Рыжее знамя упрямства (сборник) - Крапивин Владислав Петрович. Страница 130
Охватившее меня тепло пахло сухим деревом, масляной краской, скипидаром, табаком и березовым дымом от обмазанной серой глиною печки с плитой. В полуоткрытой дверце светились угли.
Старик подбросил дровишек.
— Ты давай-ка ближе к огоньку…
Но я стояла и оглядывалась.
По углам громоздились коряги (вроде тех, которая была “Гневом отца”) с вырезанными на отростках клювами и когтями. На подоконниках грудами лежали крупные раковины, тяжелые коралловые ветви и великанские сухие тыквы (кажется, заморские). Среди них торчал шлюпочный якорь. Под потолком поворачивалась в теплом качании воздуха метровая сушеная рыбина с частыми зубами в пасти-полумесяце.
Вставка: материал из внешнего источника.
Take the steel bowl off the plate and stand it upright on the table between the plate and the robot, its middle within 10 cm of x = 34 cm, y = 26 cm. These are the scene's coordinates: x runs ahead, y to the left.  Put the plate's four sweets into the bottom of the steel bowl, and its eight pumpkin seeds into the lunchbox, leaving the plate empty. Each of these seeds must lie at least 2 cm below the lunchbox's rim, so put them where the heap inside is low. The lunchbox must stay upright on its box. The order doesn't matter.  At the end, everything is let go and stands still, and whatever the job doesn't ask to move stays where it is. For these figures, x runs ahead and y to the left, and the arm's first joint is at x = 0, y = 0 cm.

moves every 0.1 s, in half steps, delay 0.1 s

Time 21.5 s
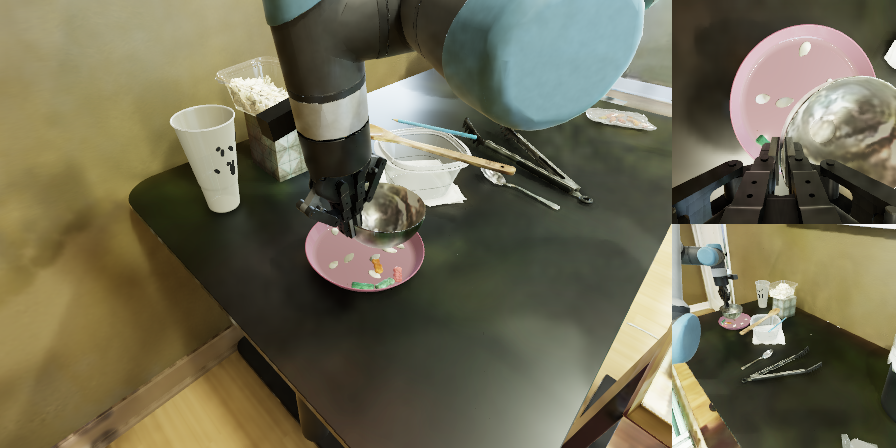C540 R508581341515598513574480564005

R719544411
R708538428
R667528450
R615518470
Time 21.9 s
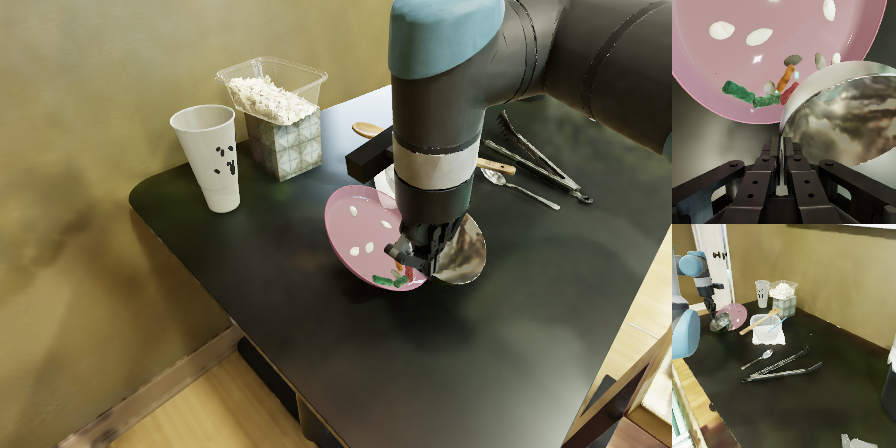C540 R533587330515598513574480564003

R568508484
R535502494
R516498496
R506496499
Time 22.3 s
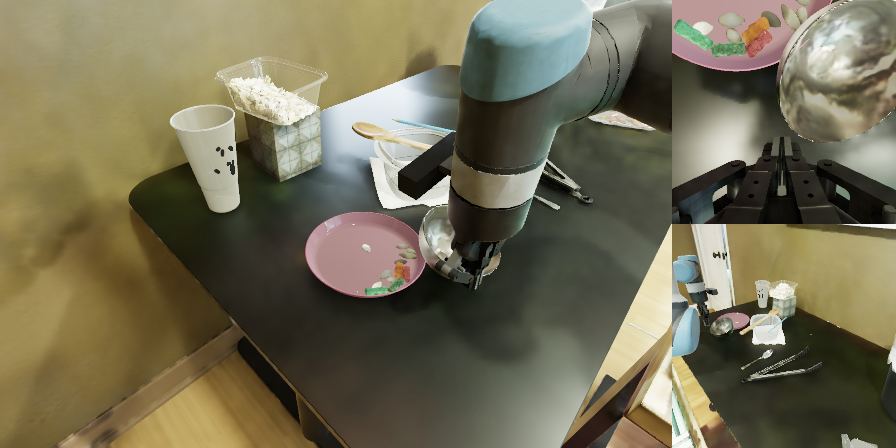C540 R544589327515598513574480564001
От нее плавала по стенам длинная тень. Светила яркая, свечей на двести, голая лампочка. Кривую потолочную балку подпирал квадратный столб. Его снизу доверху украшали морские звезды, африканские маски, мотки троса и оплетенные сетками стеклянные шары — поплавки от сетей.
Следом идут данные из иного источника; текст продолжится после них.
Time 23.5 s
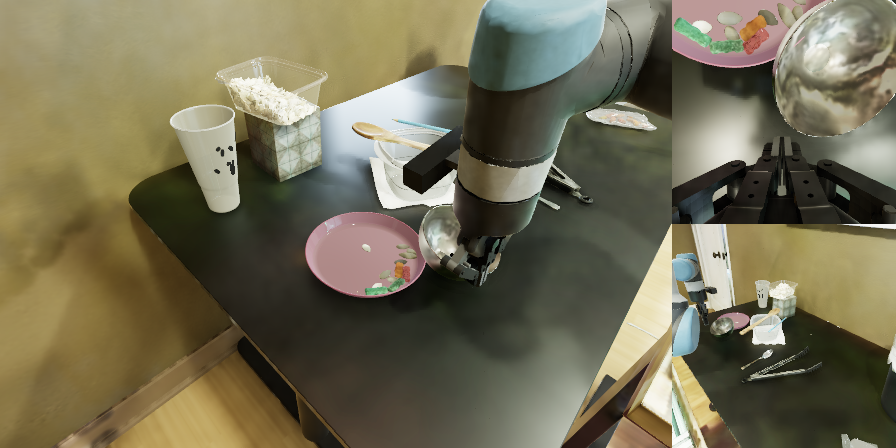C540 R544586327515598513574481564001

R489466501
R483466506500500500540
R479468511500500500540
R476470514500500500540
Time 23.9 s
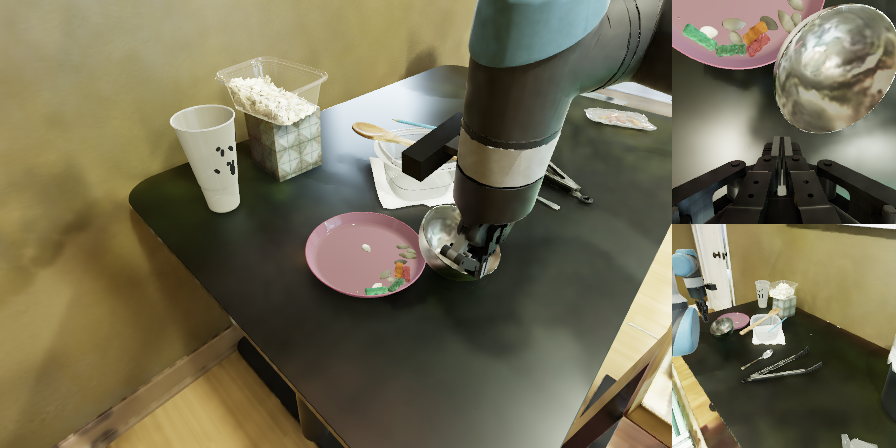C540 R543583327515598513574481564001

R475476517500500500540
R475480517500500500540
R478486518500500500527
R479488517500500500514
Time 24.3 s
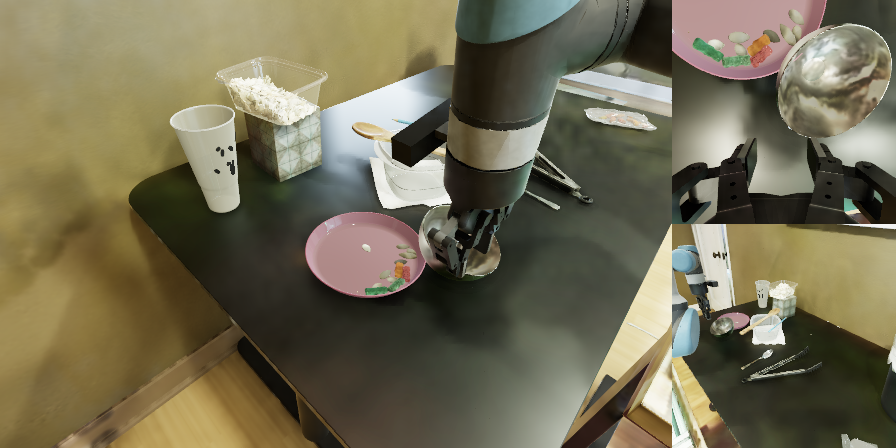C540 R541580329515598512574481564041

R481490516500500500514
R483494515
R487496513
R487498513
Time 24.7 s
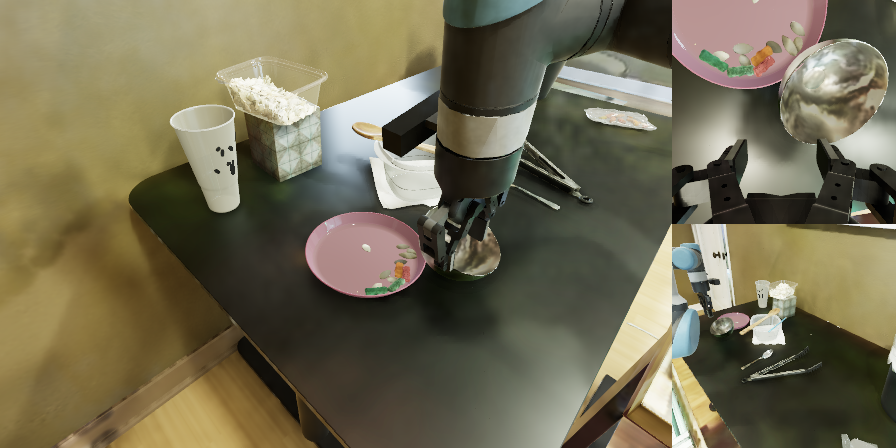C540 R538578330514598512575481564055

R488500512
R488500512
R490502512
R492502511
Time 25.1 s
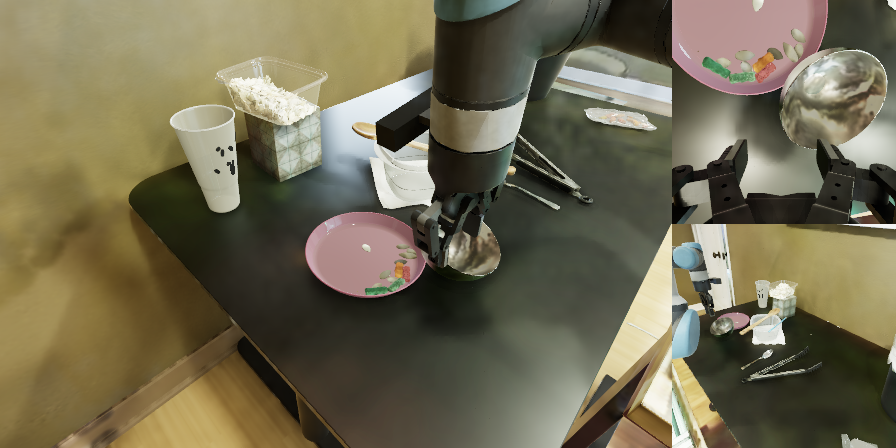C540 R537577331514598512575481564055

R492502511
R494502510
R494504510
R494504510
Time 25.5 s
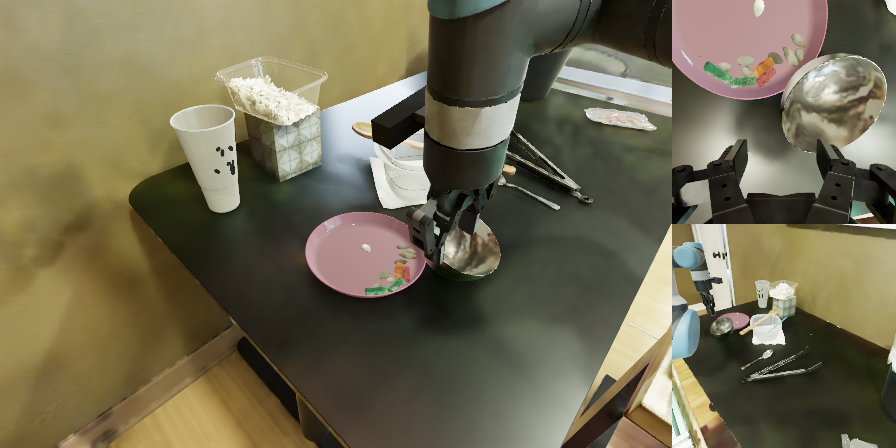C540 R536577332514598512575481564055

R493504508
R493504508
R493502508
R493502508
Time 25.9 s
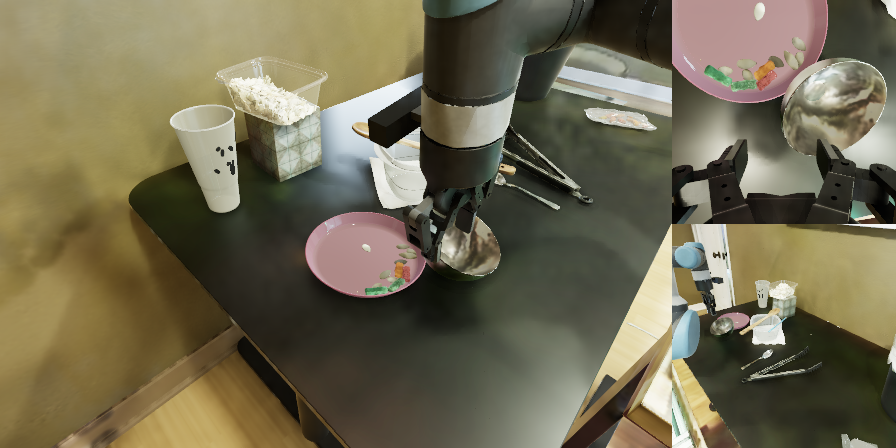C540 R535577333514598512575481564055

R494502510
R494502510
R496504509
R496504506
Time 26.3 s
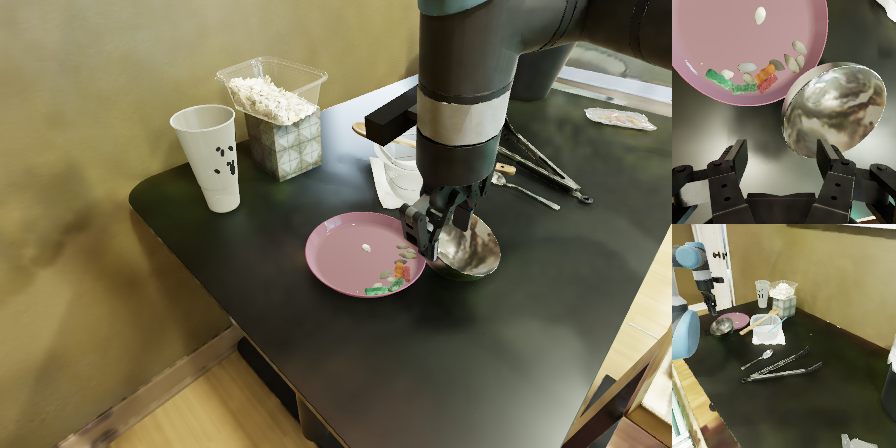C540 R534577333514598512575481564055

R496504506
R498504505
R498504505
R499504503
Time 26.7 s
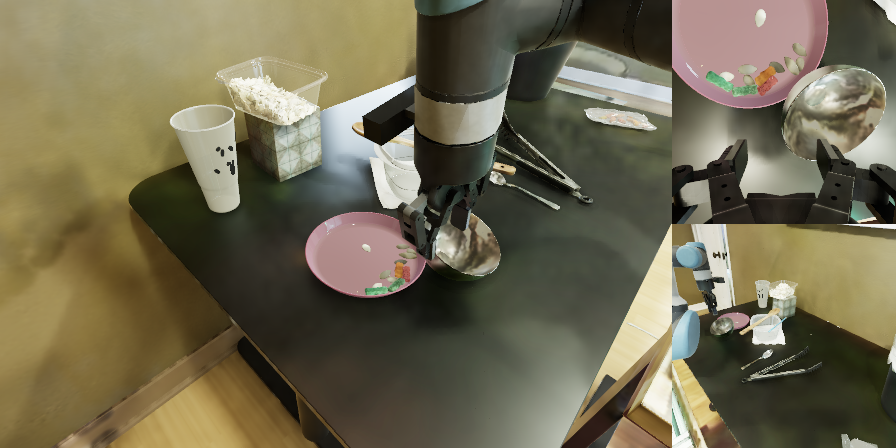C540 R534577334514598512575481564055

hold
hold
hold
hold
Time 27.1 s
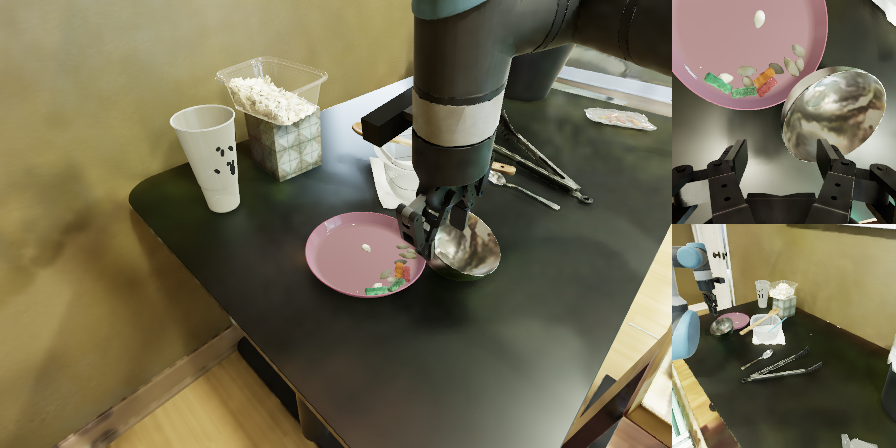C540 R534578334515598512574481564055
Стены были вперемешку покрыты желто-серыми листами карт, небольшими картинами и этюдами (в рамках и без) и покосившимися полками с рядами книг. А кроме книг, на полках стояли темные пузатые бутылки, пивные кружки и кораблики.
На столбе главное место занимал облупленный спасательный круг с двумя надписями. Сверху, по белому, — МЕРИДИАН. Снизу, по красному, — КАЛИНИНГРАД.
В углу над грудой книг подымала мачты метровая модель брига — недостроенная и, кажется, заброшенная.
Пол был застелен плетеными из лоскутков половиками. На половиках, рядом с кучкой березовых поленьев, лежал серый кудлатый пес. Большущий. Совершенно беспородный и совершенно добродушный. Глянув на меня он гавкнул, но так нерешительно, что не испугался бы даже младенец.
— Цыц, Чарли! — загудел прокуренным голосом старик. — Не стыдно тебе, ядреный корень? Вот я тебя. Как узнаешь чё почем, станет в брюхе горячо! Человек в гости пришел, а ты…
Чарли стало стыдно, и он приблизился — извиняться. Я засмеялась и сунула пальцы в его густую греющую шерсть. Чарли поднял ветер похожим на швабру хвостом.
Старик придвинул к печке пузатый бочонок (“анкерок”, — вспомнила я).
— Садись к огоньку. Да куртку-то сними и сапоги тоже, сейчас мы их согреем. А ноги толкай ближе к дверце, вот сюда, на поленья…
И я послушалась. Тепло сразу побежало по ногам, и стало так хорошо, что я чуть не заплакала от счастья. Чарли сидел рядом и радовался вместе со мной. Где-то звонко стучали часы.
— Сейчас мы чай вскипятим. Зря я, что ли, воду тащил?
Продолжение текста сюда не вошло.